A Remarkable and Prescient Act
Consider just how remarkable the passage of the Wilderness Act was. Our nation’s history has almost entirely been one of ever-expanding settlement and the conquest of nature. Destruction of wilderness was simply a by-product of “progress.” In the waning days of the 88th Congress, our elected officials not only waxed poetic but also stated unequivocally that “progress” can go too far and that, unless specific actions were taken to preserve wilderness, an “increasing population,” “expanding settlement,” and “growing mechanization” would eventually “modify all areas” of the country (emphasis added).

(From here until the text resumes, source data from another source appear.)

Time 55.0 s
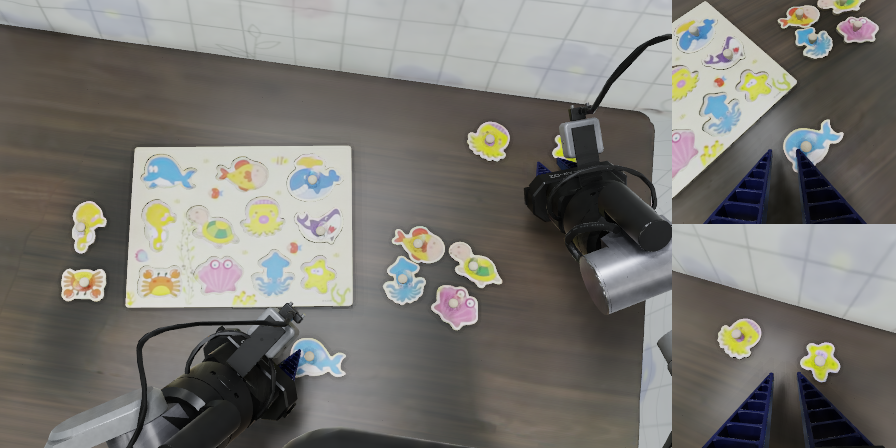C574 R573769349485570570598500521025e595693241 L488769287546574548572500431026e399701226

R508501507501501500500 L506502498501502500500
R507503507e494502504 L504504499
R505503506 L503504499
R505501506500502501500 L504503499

For an institution that can rarely see beyond the next election, the passage of the Wilderness Act was unusually prescient. Most of the wilderness initially preserved by Congress in the act remains protected to this day. Even those who profit or receive psychic benefit from the inexorable march of “progress” recognize the political folly of trying to undermine the value of protected wilderness. Since enactment of the Wilderness Act, the debate has evolved to consider how much, what kind, and where, but whether we need wilderness is no longer in question.
Note: Much of part 1 first appeared in Oregon Wild: Endangered Forest Wilderness (Timber Press, 2004), by the author.